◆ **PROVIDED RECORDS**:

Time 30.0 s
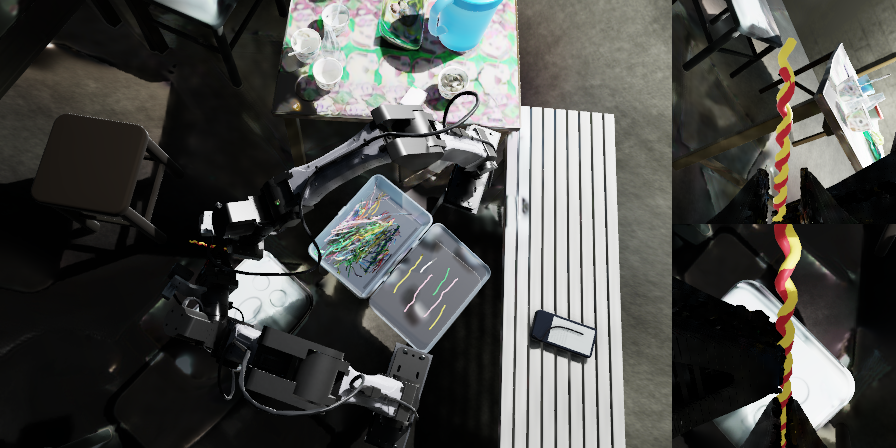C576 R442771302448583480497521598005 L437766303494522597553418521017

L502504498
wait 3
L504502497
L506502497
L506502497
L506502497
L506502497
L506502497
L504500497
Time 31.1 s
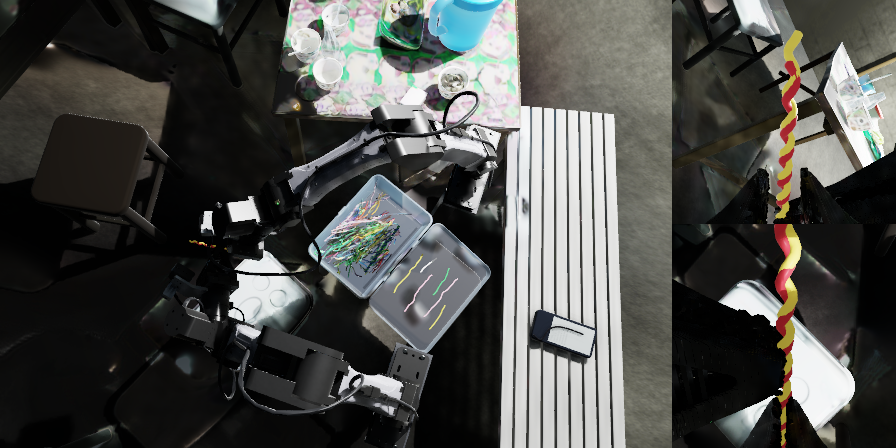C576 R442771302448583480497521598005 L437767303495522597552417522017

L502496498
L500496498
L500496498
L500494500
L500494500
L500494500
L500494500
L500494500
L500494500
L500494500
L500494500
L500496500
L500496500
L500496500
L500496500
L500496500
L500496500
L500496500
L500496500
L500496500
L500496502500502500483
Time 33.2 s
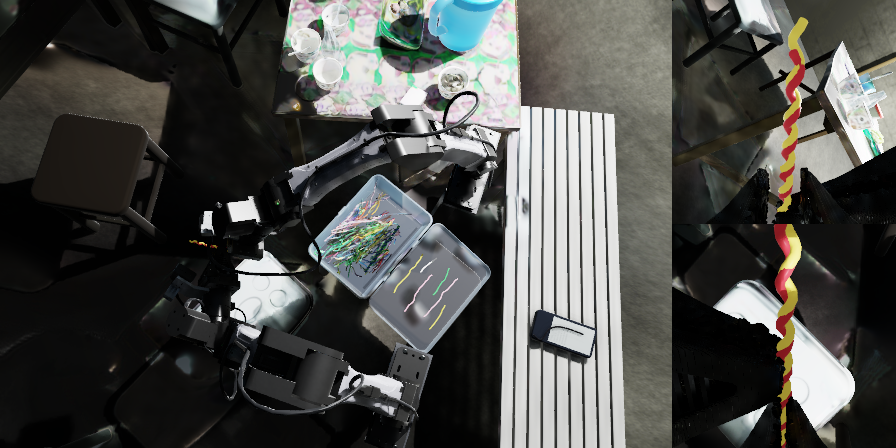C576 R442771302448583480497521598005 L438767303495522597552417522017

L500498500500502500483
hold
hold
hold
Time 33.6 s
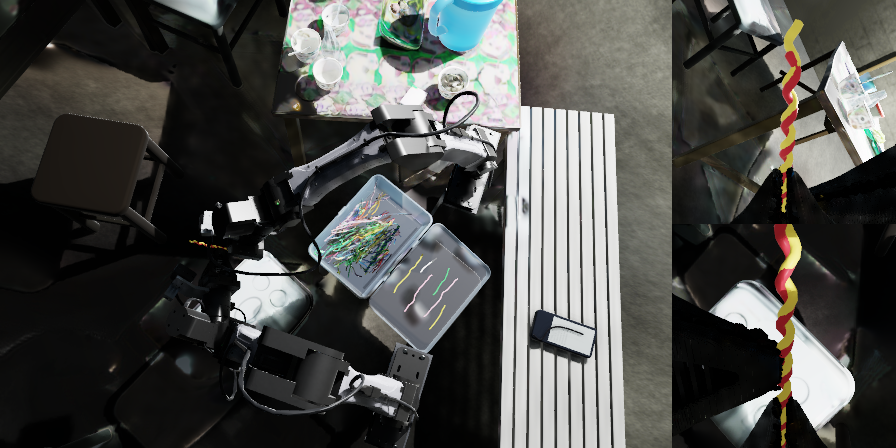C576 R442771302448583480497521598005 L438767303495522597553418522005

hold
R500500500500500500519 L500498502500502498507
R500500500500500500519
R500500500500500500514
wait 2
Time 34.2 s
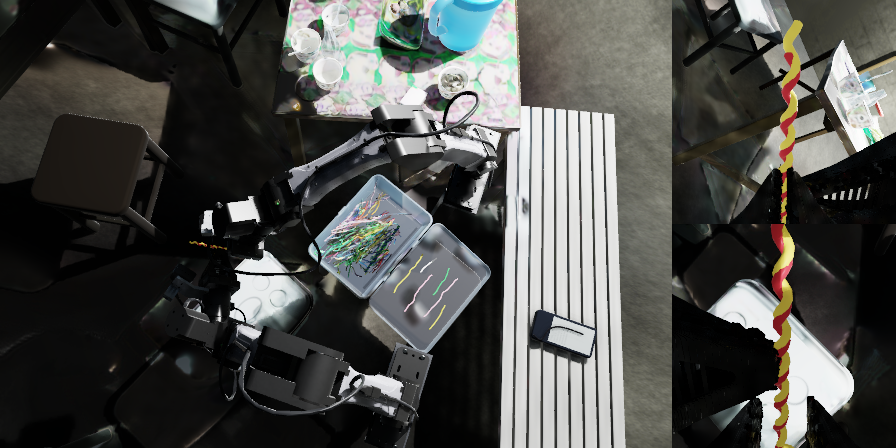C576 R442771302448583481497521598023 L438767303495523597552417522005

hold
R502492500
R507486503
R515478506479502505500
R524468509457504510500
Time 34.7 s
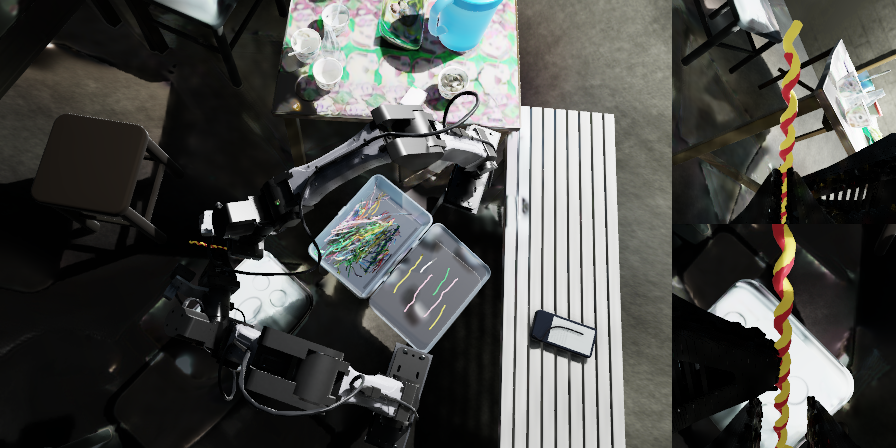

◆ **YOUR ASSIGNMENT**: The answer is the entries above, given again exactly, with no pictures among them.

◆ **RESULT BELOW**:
Time 30.0 s
C576 R442771302448583480497521598005 L437766303494522597553418521017

L502504498
wait 3
L504502497
L506502497
L506502497
L506502497
L506502497
L506502497
L504500497
Time 31.1 s
C576 R442771302448583480497521598005 L437767303495522597552417522017

L502496498
L500496498
L500496498
L500494500
L500494500
L500494500
L500494500
L500494500
L500494500
L500494500
L500494500
L500496500
L500496500
L500496500
L500496500
L500496500
L500496500
L500496500
L500496500
L500496500
L500496502500502500483
Time 33.2 s
C576 R442771302448583480497521598005 L438767303495522597552417522017

L500498500500502500483
hold
hold
hold
Time 33.6 s
C576 R442771302448583480497521598005 L438767303495522597553418522005

hold
R500500500500500500519 L500498502500502498507
R500500500500500500519
R500500500500500500514
wait 2
Time 34.2 s
C576 R442771302448583481497521598023 L438767303495523597552417522005

hold
R502492500
R507486503
R515478506479502505500
R524468509457504510500
Time 34.7 s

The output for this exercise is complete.